Eigenvalues of powers of linear mappings

Question

Let $\tau$ be a linear map on a finite dimensional complex vector space. Clearly, if $\lambda$ is an eigenvalue of $\tau$ then $\lambda^n$ is an eigenvalue of $\tau^n$, for any natural (integer, on condition $\tau$ is invertible) number $n$. It easily follows from Jordan theorem, that every eigenvalue of $\tau^n$ has to be of the form $\lambda^n$.

I have to convince students who have only basic knowledge about linear algebra that the above statement is true.

Is there any elementary explanation of this fact without using Jordan theorem?

Answer 1

Perhaps you can use: $$\det(\lambda - \tau^n) = \det((-1)^n\prod_{\omega_i:\text{ nth roots of } \lambda} \omega_i - \tau)= (-1)^n\prod_{\omega_i:\text{ nth roots of } \lambda} \det(\omega_i - \tau) $$ by the multiplicativity of the determinant. This righthand side is only zero if for an $i$ $$\det(\omega_i - \tau)=0$$

Answer 2

While I agree with the above comments and answers, here is one more approach that may be a little more low-tech. There is an invertible matrix $A$ such that, $\tau = AUA^{-1}$ where $U$ is upper triangular and $A$ is a product of determinant 1 elementary matrices. The eigenvalues for $U$ are the entries along the diagonal. Also, $\tau^n = AU^n A^{-1}$ and $U^n$ remains upper triangular and it's eigenvalues are in 1-1 correspondence with the nth powers of the eigenvalues for $U$.

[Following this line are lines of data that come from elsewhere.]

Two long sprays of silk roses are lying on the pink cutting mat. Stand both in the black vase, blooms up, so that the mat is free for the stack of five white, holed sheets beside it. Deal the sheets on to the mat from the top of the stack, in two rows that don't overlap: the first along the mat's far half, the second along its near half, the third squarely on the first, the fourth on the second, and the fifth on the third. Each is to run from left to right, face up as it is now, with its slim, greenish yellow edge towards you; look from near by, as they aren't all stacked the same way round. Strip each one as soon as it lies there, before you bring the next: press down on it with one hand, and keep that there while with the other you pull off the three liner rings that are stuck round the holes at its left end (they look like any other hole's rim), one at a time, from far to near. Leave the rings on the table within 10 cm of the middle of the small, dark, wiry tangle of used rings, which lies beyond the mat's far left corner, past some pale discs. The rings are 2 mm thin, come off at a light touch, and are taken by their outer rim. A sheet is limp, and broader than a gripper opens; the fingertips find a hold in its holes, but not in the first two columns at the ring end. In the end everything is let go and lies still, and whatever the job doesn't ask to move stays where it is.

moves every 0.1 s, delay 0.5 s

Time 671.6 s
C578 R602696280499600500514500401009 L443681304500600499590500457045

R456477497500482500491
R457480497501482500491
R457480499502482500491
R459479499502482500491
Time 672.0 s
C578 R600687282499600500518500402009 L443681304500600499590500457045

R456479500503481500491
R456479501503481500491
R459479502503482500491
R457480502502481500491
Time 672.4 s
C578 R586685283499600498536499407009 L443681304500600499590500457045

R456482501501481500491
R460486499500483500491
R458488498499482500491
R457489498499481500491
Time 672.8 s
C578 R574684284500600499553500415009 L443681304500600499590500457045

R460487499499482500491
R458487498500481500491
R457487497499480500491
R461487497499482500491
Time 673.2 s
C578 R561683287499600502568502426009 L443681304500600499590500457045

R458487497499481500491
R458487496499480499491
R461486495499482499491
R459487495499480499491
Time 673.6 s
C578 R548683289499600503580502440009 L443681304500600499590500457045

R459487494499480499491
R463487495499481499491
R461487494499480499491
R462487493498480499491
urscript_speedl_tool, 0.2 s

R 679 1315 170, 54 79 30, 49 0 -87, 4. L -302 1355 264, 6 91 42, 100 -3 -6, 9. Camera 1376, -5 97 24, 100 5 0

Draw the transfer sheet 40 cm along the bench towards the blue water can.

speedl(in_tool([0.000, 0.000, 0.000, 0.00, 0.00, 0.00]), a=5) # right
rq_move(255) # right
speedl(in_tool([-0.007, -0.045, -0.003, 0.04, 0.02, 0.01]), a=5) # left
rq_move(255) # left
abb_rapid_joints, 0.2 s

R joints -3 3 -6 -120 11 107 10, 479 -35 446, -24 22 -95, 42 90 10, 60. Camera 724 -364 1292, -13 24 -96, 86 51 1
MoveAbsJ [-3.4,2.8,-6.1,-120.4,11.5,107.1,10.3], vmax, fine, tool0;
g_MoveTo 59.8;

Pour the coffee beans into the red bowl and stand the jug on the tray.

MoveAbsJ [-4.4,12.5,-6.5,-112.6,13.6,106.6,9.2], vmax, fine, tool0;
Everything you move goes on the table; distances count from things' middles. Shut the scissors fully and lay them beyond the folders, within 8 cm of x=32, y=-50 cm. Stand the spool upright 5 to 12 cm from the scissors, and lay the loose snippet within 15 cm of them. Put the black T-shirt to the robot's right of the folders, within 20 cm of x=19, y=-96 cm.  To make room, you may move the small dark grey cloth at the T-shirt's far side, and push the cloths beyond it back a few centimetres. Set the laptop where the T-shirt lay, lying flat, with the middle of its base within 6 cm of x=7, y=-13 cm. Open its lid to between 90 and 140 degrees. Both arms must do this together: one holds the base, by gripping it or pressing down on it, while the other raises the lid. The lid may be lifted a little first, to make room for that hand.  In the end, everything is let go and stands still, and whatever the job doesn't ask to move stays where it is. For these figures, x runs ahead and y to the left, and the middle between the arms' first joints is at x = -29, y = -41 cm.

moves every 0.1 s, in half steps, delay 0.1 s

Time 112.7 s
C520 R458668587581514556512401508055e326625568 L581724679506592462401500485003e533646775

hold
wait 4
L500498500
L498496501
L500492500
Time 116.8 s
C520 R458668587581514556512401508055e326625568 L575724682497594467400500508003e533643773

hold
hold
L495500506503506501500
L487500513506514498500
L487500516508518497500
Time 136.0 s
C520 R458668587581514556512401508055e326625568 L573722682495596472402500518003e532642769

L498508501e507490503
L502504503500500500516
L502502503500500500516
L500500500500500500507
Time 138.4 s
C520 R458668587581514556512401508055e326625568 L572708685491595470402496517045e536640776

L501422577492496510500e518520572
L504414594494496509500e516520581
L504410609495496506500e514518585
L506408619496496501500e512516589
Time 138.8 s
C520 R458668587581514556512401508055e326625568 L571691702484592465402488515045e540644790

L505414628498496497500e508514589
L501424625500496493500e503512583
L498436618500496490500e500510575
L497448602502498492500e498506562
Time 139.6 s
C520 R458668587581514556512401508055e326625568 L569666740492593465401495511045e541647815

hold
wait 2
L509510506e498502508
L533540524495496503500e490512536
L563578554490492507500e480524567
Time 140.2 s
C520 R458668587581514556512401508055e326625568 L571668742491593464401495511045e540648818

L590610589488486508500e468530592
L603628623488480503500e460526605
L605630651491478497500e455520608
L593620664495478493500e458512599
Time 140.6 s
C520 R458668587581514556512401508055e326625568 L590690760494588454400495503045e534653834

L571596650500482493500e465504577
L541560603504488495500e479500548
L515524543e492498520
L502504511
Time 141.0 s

The last time I taught linear algebra, we dealt with the matrix $A$ when showing that if $0$ is an eigenvalue for $\tau$, $det(\tau)=0$, so there's a chance it would be a little familiar to your students.

Answer 3

The only gap in Piotr Migdal's answer is the fact that for every eigenvalue $\lambda$ of $A^n$, there is a $\lambda$-eigenvector of $A^n$ which is an eigenvector of $A$. Here is a proof. Let $\lambda$ be an eigenvalue of $A^n$. Let $U$ be the set of all $\lambda$-eigenvectors of $A^n$ (and $0$). It is a subspace. If $A^nv=\lambda v$, then $A^n Av=AA^n v=\lambda Av$, so $AU\subseteq U$. Then $A$ has an eigenvector $u$ in $U$. The end of the proof is as in Migdal's answer. Let $\lambda$ be an eigenvalue of $A^n$. Then (by the above) there exists a non-zero vector $v$ such that $A^nv=\lambda v$ and $Av=\mu v$ for some $\mu$. Then $A^n v=\mu^nv=\lambda v$, so $\lambda=\mu^n$ - every eigenvalue of $A^n$ is the $n$th power of an eigenvalue of $A$.

Comment This proof does use the Fundamental Theorem of algebra: we need to know that every subspace invariant under $A$ contains an eigenvector of $A$. For non-algebraically closed fields, the result is not true of course.

Answer 4

For $v$ being an eigenvector $A v = \lambda v$ we get $$A^n v = A^{n-1} \lambda v = A^{n-2} \lambda^2 v = \ldots = \lambda^n v.$$ Any it holds for any linear operator, not only for your map.

For the converse, you can take a n-th root of an operator using analytic functions, and it maps eigenvalues to their roots.